Les élections présidentielles américaines, abondamment couvertes par les medias, offrent à beaucoup l’occasion de s’intéresser de plus près aux Etats-Unis. Si la complexité du système électoral suscite souvent notre incompréhension, elle n’est qu’un reflet isolé du fossé culturel qui sépare nos deux sociétés ; suivant le principe de la tectonique des plaques, l’ancien et le vieux continent s’éloignent progressivement l’un de l’autre, surtout depuis une quinzaine d’années. Nos modes de pensée, nos échelles de valeurs, notre vision du monde semblent de plus en plus opposés à bien des égards. Le constater ne règle rien, encore faut-il tenter d’en comprendre les raisons.

Bien des éléments de réponse se trouvent consignés dans un livre aussi drôle que pertinent, Sacrés Américains ! – Nous, les Yankees, on est comme ça (Gallimard, Folio Documents, 304 pages, 6,80€). L’auteur, le journaliste Ted Stanger, est probablement le plus parisien des Américains ; si sa plume alerte, son humour toujours bienvenu, son ironie parfois grinçante rendent la lecture de cet essai très agréable, il n’en aborde pas moins les aspects cruciaux de la culture de son pays d’origine et l’évolution récente des mentalités locales.

Chaque chapitre, truffé d’anecdotes, traite un sujet spécifique, un peu à la manière d’un article de presse ; ce découpage thématique autorise donc une lecture « à la carte » qu’il est toutefois préférable d’éviter si l’on veut en tirer le meilleur profit. Dès les premières pages, Ted Stanger s’attache à poser les fondements des malentendus qui se traduisent par une méfiance réciproque et de (trop) nombreux clichés :

« France-Amérique, c’est la finesse de Vénus contre la puissance de Mars, la pureté de Platon contre le pragmatisme d’Aristote, Athènes la savante contre Rome la martiale. La fierté millénaire des Français opposée à l’arrogance centenaire des Américains. »

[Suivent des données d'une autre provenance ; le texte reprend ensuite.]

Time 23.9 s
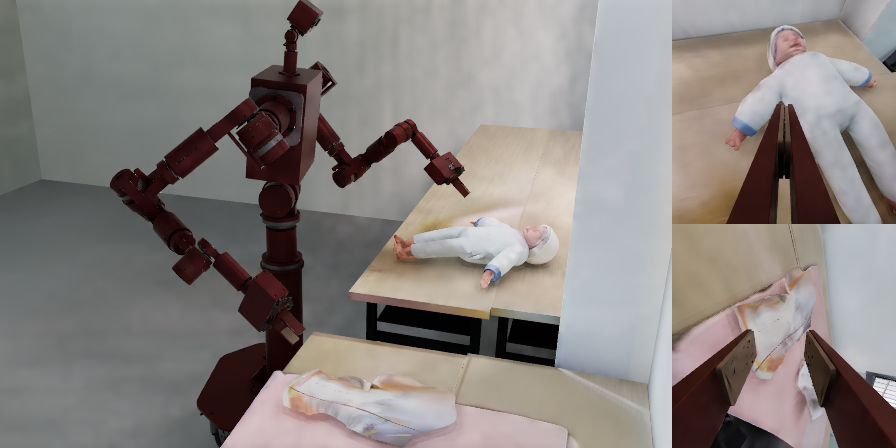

En outre, selon lui, la France souffrirait d’un déficit de sympathie dû à la très faible immigration de nos compatriotes au fil des siècles, qui n’a pas permis la constitution de lobbies puissants (contrairement aux Italiens, Allemands, Chinois, etc.) et serait plus ou moins ressentie sur place comme un signe de désaffection : « Le fond du problème, c’est que vous n’avez pas voulu de nous. » En d’autres termes, les Américains soupçonneraient volontiers les Français de les avoir rejetés, voire de ne pas les aimer. Ce point concernant l’affectif, pour étonnant que cela puisse nous paraître – est capital pour qui s’intéresse à la culture américaine et l’analyse de Stanger se rapproche de ce qu’expliquait Stanley Hoffman dans un article de 2002 :

« Les anciennes puissances hégémoniques, de l’Empire romain à l’Empire britannique, avaient […] une attitude tout à fait réaliste : elles voulaient être obéies (ou, dans le cas de la France, admirée) mais rarement rêvaient-elles d’être aimées. Les États-Unis en revanche, combinaison de shérif justicier et de missionnaire ardent à convertir, ont toujours attendu des autres gratitude et affection. La déception était inévitable. »

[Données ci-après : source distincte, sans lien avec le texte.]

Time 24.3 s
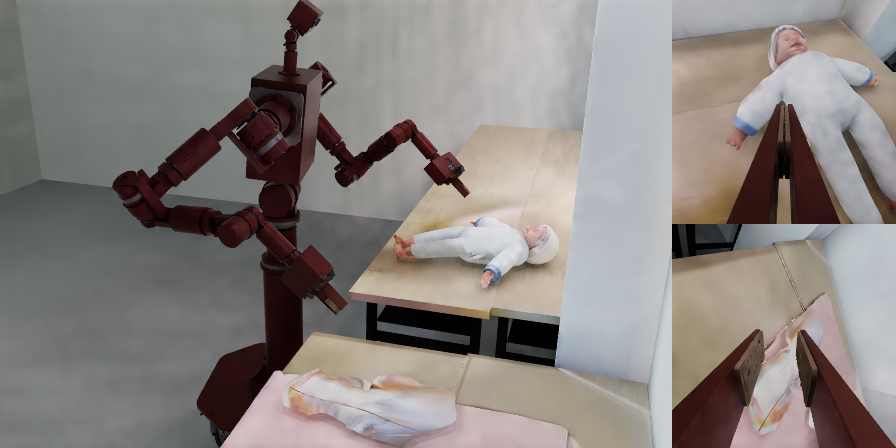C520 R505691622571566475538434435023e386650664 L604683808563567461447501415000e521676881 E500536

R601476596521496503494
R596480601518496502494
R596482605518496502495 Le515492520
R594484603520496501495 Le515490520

Pour autant, cela n’explique pas tout, et encore moins le fait que, retourné aux Etats-Unis après une absence de dix années, l’auteur rédige en quelques 300 pages un « rapport d’étonnement » où il dit ne plus vraiment reconnaitre son propre pays. Sans doute un étranger visitant les USA à dix ans d’intervalle réagirait-il comme lui. Pour avoir beaucoup voyagé outre-Atlantique durant les années Reagan, j’avoue partager entièrement ce sentiment. De multiples facteurs, sans doute, justifient cette évolution sociétale ; l’un d’eux semble avoir influencé plus que d’autres les attitudes : la montée en puissance de l’intégrisme religieux qui avait déjà commencé avant le 11 septembre, cet événement tragique qui ne profita pratiquement qu’à trois catégories exploitant chacune à sa manière la peur : les terroristes, les constructeurs d’abris antiatomiques pour particuliers et les chrétiens intégristes.

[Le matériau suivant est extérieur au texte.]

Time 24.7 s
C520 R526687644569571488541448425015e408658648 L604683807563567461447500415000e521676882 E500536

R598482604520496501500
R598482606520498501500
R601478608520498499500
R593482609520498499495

La lecture de Sacrés Américains ! montre que cette influence s’exerce dans les domaines les plus divers. En politique, l’obsession de la moralité des dirigeants, de la Maison blanche à une mairie du Middle West – et il faut ici entendre la moralité sexuelle selon les stricts préceptes chrétiens – semble l’emporter de plus en plus sur les critères de compétence. Ainsi Ted Stanger précise-t-il, non sans férocité, que Georges W. Bush avait reconnu, lors de la présidentielle de 2000, ignorer sur quel continent se situait l’Afghanistan… La politique étrangère n’est pas en reste. L’auteur rappelle l’origine du messianisme américain :

« les Pères fondateurs, en dépit de leur philosophie politique laïque, étaient animés d’un zèle divin. Le nouveau pays qu’ils fondaient se devait de sauver le monde pour le compte du Seigneur, le flambeau étant passé dans l’Histoire des mains des juifs à celles des catholiques, puis des protestants anglais, et pour finir des Américains. »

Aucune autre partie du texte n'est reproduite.